Hokusai started displaying artistic talent from the young age of six years old. Later, as he turned twelve, he started working in a bookstore. By the age of sixteen, he got apprenticed as an engraver.He spent around three years learning the trade, the knowledge, and the skills that later got incorporated into his talent. It helped him to create some of his illustrations and the most famous works.
At the age of nineteen, He became part of the ukiyo-e Artist Katsukawa Shunsho and embarked on what turned out to be a lifetime career in arts. In his early career, Hokusai designed dioramas and made them as toys for kids. He even made board games that featured small landscape designs. These works mark the start of his journey towards the many distinctive landscape compositions he created, still famous today. Between 1814-19, Hokusai drew a series of images for aspiring youth to copy that got compiled into a best-selling book titled Hokusai Manga and document one of the earliest forms of Manga art.
In Japanese woodblock printing, the final preparatory sketch is sent to a block carver who attaches the thin paper to a block of wood and carefully carves it away to form a relief of the lines of the image. In this process, the drawing gets light. Then, with all the necessary blocks, sushi, or printer, place the printing paper on each block consecutively and rub the back with a hand-tool known as a barren. This way, many impressions, up to thousands, can be produced before the blocks exist worn out. Due to the nature of the production process, the final result was a collaboration. In which the painter usually did not participate in the production of the prints.

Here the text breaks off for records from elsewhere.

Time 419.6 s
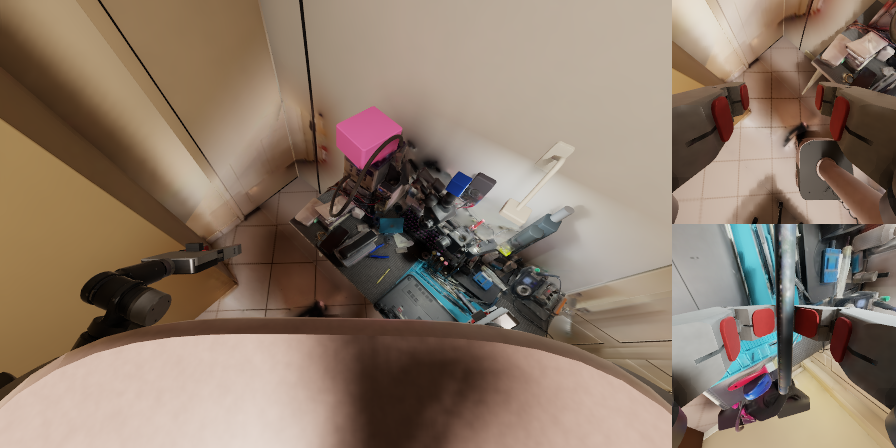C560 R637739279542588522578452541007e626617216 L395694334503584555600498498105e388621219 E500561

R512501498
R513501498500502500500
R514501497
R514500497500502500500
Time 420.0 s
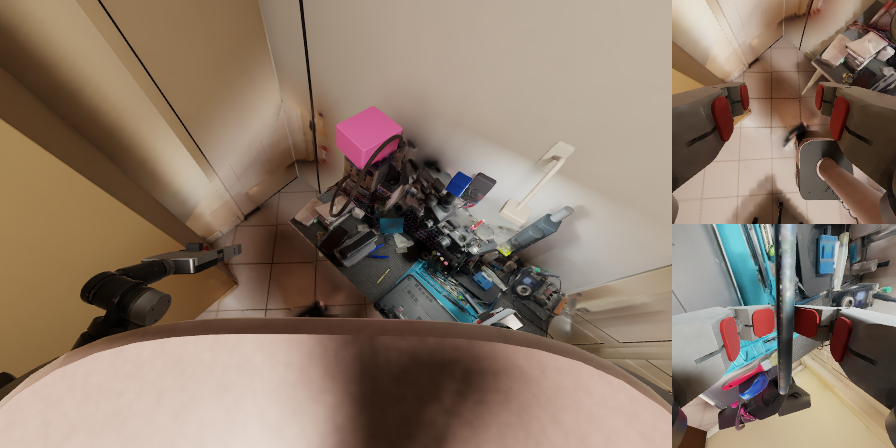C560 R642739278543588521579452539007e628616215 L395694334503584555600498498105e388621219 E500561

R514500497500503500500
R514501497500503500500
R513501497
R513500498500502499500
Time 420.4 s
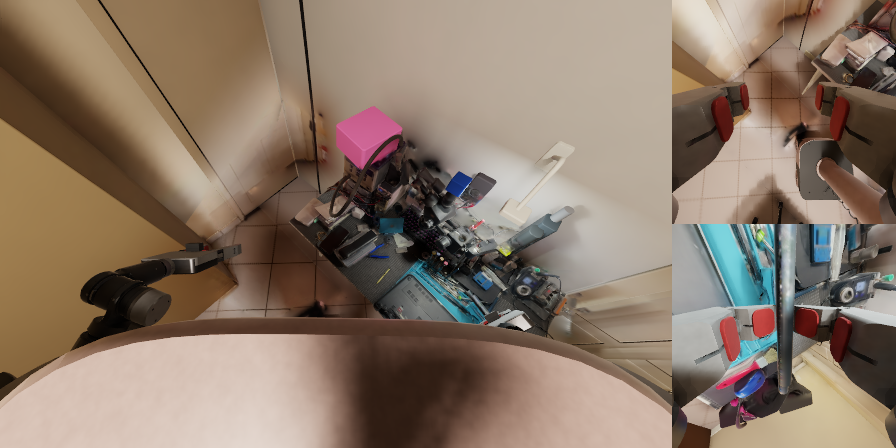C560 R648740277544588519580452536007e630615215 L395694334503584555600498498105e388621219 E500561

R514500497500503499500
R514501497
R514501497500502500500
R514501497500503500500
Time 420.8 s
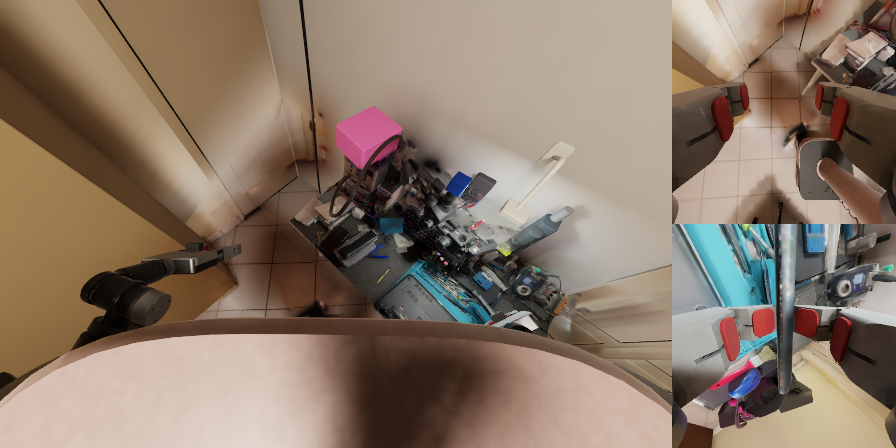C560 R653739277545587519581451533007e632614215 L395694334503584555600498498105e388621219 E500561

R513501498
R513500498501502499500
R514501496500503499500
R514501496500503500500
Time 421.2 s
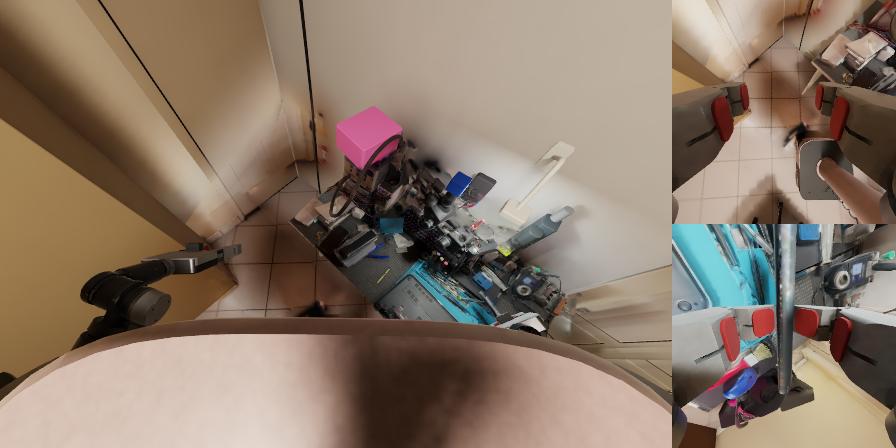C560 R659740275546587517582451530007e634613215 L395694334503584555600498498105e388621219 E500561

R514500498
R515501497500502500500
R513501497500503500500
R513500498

Thirty-six Views of Mount Fuji
In this series produced by Hokusai, he offers glances of Mount Fuji from various vantage points and during different times of the year. The prints of this series are specifically renowned for their rich hues- particularly the blue tones, which Hokusai achieved by his unique multi-block print-making technique.
The artwork is in the world’s famous museums. It includes the Metropolitan Museum of Art, the Art Institute of Chicago, the Los Angeles County Museum of Art, and the British Museum. Additionally, the Great Wave has inspired mass works of contemporary art, including a monumental mural in Moscow, an environmental installation in Florida, and even the cat drawings of a Malaysian artist in Paris. Each of these pieces serves as proof of the influence of the Japanese masterpiece.
The article ensures that you have adequate information to examine the artwork.